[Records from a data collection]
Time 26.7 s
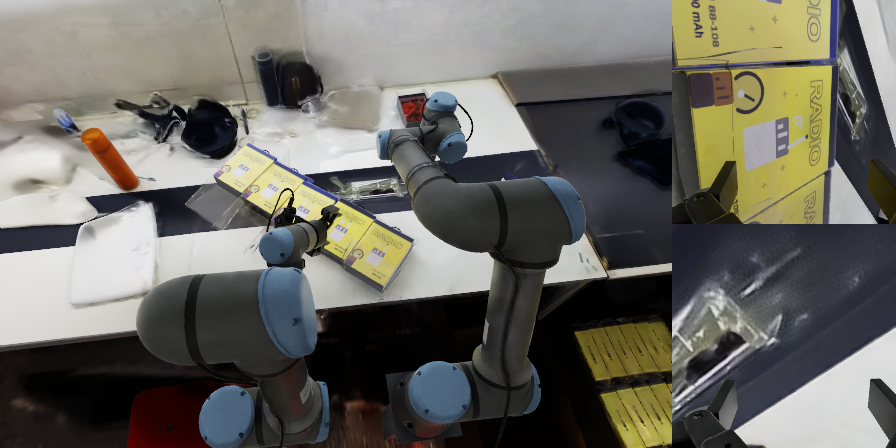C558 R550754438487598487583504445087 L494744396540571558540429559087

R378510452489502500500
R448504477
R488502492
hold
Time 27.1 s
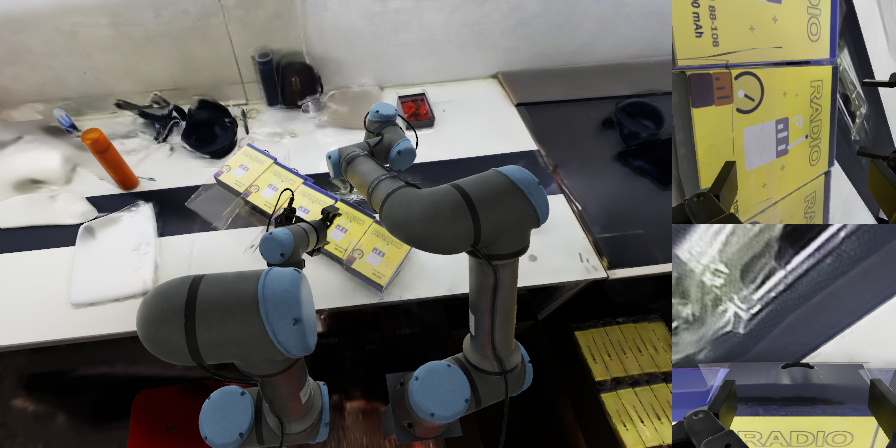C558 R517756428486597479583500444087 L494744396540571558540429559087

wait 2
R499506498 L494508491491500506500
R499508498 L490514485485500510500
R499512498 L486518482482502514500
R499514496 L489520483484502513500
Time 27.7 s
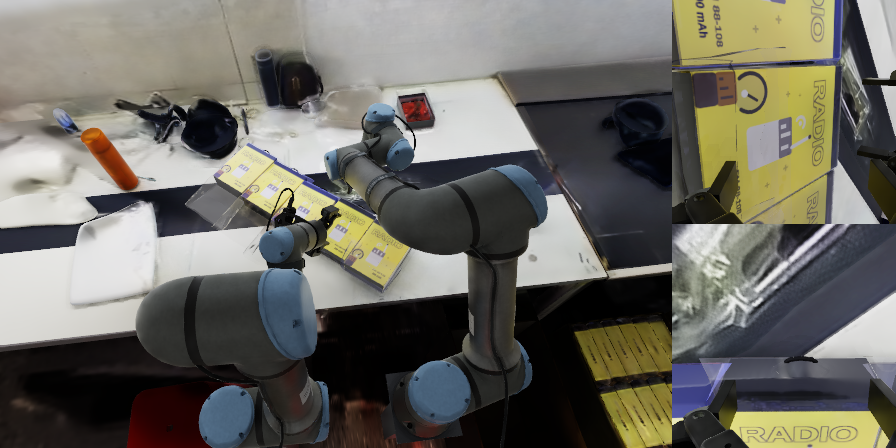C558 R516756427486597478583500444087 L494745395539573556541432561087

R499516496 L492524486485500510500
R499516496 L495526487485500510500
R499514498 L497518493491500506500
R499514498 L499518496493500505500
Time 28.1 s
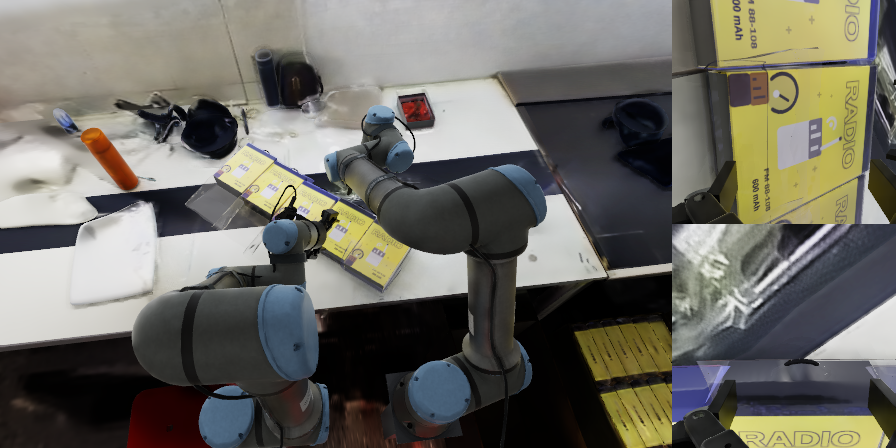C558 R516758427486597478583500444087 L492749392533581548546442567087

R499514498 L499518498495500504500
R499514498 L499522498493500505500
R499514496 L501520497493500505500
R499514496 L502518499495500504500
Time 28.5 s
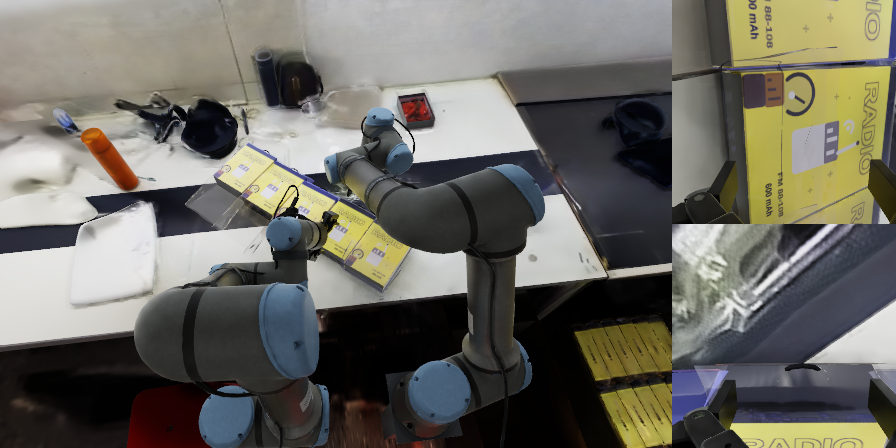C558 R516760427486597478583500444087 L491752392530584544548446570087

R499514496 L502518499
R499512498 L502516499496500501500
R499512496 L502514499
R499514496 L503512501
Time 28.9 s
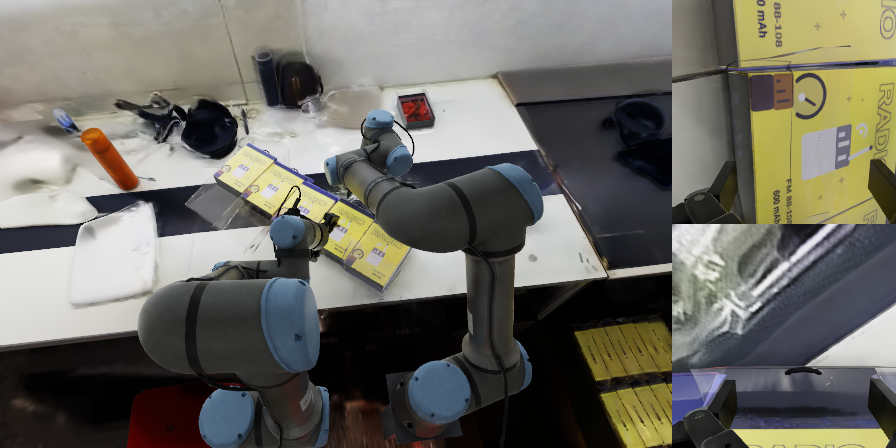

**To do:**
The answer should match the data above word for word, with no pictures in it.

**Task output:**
Time 26.7 s
C558 R550754438487598487583504445087 L494744396540571558540429559087

R378510452489502500500
R448504477
R488502492
hold
Time 27.1 s
C558 R517756428486597479583500444087 L494744396540571558540429559087

wait 2
R499506498 L494508491491500506500
R499508498 L490514485485500510500
R499512498 L486518482482502514500
R499514496 L489520483484502513500
Time 27.7 s
C558 R516756427486597478583500444087 L494745395539573556541432561087

R499516496 L492524486485500510500
R499516496 L495526487485500510500
R499514498 L497518493491500506500
R499514498 L499518496493500505500
Time 28.1 s
C558 R516758427486597478583500444087 L492749392533581548546442567087

R499514498 L499518498495500504500
R499514498 L499522498493500505500
R499514496 L501520497493500505500
R499514496 L502518499495500504500
Time 28.5 s
C558 R516760427486597478583500444087 L491752392530584544548446570087

R499514496 L502518499
R499512498 L502516499496500501500
R499512496 L502514499
R499514496 L503512501
Time 28.9 s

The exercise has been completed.